Dealing on a daily basis with customers and the problems they encounter using Microsoft technologies and products, and having to help them troubleshoot and resolve those problems, specially at the beginning of a new support call (after I pick the case up from the incoming queue and put it in my wipbin, as it’s called my personal queue in our CRM software) I call the customer to discuss about the problem and to get a detailed overview of the faulting application, the environment where it’s running (or it is supposed to run), the error they get, under which circumstances they get it (under load picks, any specific operations going on at that time on the server, any reproducible behavior by one of the clients…), side effects (high memory, high CPU, performance slowness…), how they (at least temporarily) get rid of it (recycle the application pool, iisreset, recompile…). in those situations, quite often I end up asking almost the same questions to every customer to start building a picture of the situation, and when I think I have this quite clear in my mind I can elaborate an action plan to start digging into the situation questing for the bad guy.
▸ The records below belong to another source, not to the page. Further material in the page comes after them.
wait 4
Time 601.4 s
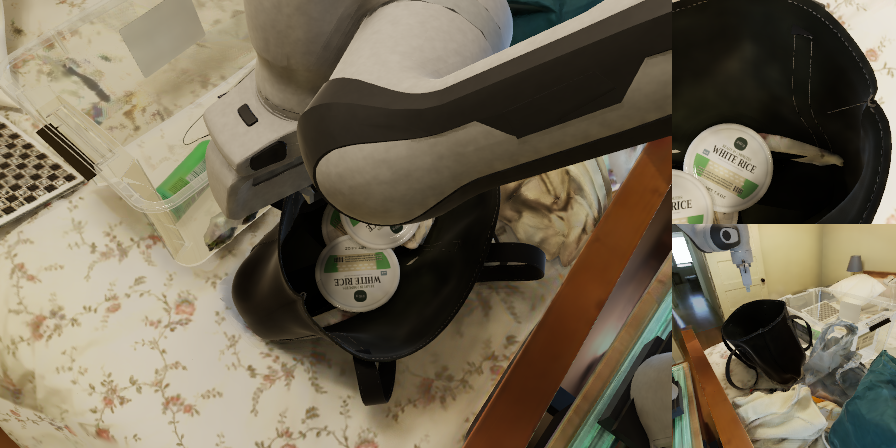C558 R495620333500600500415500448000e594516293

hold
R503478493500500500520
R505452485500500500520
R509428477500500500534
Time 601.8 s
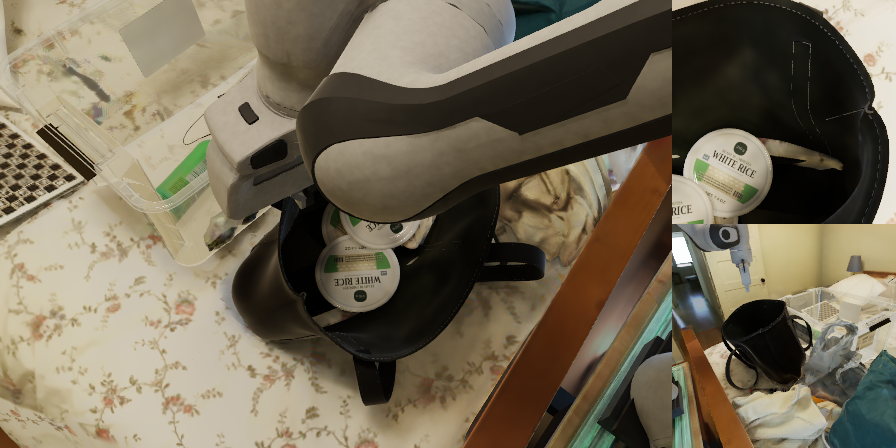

No need to say that those first steps are very important to start with the right foot, because a misunderstanding at this stage could direct our work in the wrong direction and we could easily end up searching the problem in the wrong direction and be diverted by some useless facts which have nothing to do with the problem we need to solve; this as you can imagine brings frustration (in both the customer and me) and makes us waste precious time while the users are still affected by the problem… not a nice situation!
Sometimes I found that even after what I considered a satisfactory first call with a customer and I thought I had everything I needed to start working on the problem, I then find that something very important is still missing… if a customer tells me “My application is crashing randomly” I tend to trust him, and I can then suggest an adequate action plan for a process crash (i.e. capture a crash dump with adplus). Well… the problem is that sometimes the worker process is not really crashing, and what customer refers to as a crash is some other kind of exception which affects the application and of course give the users a bad working experience, but that need a different troubleshooting approach… I learnt this lesson myself the hard way, where the customer and I spent 2-3 days desperately trying to understand why we were not able to capture a dump, to then discover that we were using the same term but with different meanings… (for the records: now I’m always very clear with the customers regarding what really is a crash and what is not!).
So, to clarify: we have a real crash when looking at your ASP.NET worker process (aspnet_wp.exe under Windows 200/XP, w3wp.exe under Windows 2003) when the problem occurs you see that it gets a new PID (ProcessID); this means that the process has somehow been recycled (either by IIS because of a configuration setting, or because of a critical error which terminated the process). Looking at your System event log you’ll also see a message similar to “a process serving application pool xxxx terminated unexpectedly”.
Other types of problems/exceptions require a different approach (sometimes we could use the -crash switch to get information about first chance exceptions, but that’s a different story). If the application is somehow blocked and stops responding to new incoming http requests you get a hang/deadlock (most likely because all of your threads a busy doing other things, rather serving new requests…), and in this case even if you get an exception or an ugly error message (“Server too busy” is a quite bad one) you don’t have a crash and we’ll probably need to capture a hang dump to start looking at the inside of the process…
Hope this makes sense, and if you’ll ever need to raise a support call be prepared to give as much details as possible to let us understand your problem, so that we can suggest the most appropriate action plan to address the issue.
Cheers
Carlo